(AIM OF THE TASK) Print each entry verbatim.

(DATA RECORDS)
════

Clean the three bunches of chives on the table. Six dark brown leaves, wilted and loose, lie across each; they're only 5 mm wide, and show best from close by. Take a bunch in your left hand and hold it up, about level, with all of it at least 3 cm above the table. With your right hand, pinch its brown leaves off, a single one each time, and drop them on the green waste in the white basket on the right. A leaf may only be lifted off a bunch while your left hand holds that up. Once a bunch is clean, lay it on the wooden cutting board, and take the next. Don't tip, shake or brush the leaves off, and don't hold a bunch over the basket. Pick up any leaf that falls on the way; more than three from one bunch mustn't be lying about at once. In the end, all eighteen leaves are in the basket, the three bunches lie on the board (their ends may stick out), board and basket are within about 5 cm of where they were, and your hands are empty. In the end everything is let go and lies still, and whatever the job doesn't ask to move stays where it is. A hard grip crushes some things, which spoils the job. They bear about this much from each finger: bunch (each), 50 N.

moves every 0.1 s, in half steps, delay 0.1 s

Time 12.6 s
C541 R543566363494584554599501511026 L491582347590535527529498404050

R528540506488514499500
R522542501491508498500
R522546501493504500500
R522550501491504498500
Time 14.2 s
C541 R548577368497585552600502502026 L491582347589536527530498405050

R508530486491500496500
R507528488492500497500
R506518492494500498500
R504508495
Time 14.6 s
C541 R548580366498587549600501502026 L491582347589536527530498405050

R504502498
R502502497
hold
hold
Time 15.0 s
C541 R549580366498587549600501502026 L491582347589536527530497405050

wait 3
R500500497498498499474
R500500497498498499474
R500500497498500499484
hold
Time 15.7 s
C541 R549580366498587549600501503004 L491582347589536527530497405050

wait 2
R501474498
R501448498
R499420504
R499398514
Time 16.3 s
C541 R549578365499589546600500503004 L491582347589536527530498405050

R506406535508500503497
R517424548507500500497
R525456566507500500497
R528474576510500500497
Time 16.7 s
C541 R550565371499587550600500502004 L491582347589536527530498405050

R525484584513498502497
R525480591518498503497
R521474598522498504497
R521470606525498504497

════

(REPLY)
Clean the three bunches of chives on the table. Six dark brown leaves, wilted and loose, lie across each; they're only 5 mm wide, and show best from close by. Take a bunch in your left hand and hold it up, about level, with all of it at least 3 cm above the table. With your right hand, pinch its brown leaves off, a single one each time, and drop them on the green waste in the white basket on the right. A leaf may only be lifted off a bunch while your left hand holds that up. Once a bunch is clean, lay it on the wooden cutting board, and take the next. Don't tip, shake or brush the leaves off, and don't hold a bunch over the basket. Pick up any leaf that falls on the way; more than three from one bunch mustn't be lying about at once. In the end, all eighteen leaves are in the basket, the three bunches lie on the board (their ends may stick out), board and basket are within about 5 cm of where they were, and your hands are empty. In the end everything is let go and lies still, and whatever the job doesn't ask to move stays where it is. A hard grip crushes some things, which spoils the job. They bear about this much from each finger: bunch (each), 50 N.

moves every 0.1 s, in half steps, delay 0.1 s

Time 12.6 s
C541 R543566363494584554599501511026 L491582347590535527529498404050

R528540506488514499500
R522542501491508498500
R522546501493504500500
R522550501491504498500
Time 14.2 s
C541 R548577368497585552600502502026 L491582347589536527530498405050

R508530486491500496500
R507528488492500497500
R506518492494500498500
R504508495
Time 14.6 s
C541 R548580366498587549600501502026 L491582347589536527530498405050

R504502498
R502502497
hold
hold
Time 15.0 s
C541 R549580366498587549600501502026 L491582347589536527530497405050

wait 3
R500500497498498499474
R500500497498498499474
R500500497498500499484
hold
Time 15.7 s
C541 R549580366498587549600501503004 L491582347589536527530497405050

wait 2
R501474498
R501448498
R499420504
R499398514
Time 16.3 s
C541 R549578365499589546600500503004 L491582347589536527530498405050

R506406535508500503497
R517424548507500500497
R525456566507500500497
R528474576510500500497
Time 16.7 s
C541 R550565371499587550600500502004 L491582347589536527530498405050

R525484584513498502497
R525480591518498503497
R521474598522498504497
R521470606525498504497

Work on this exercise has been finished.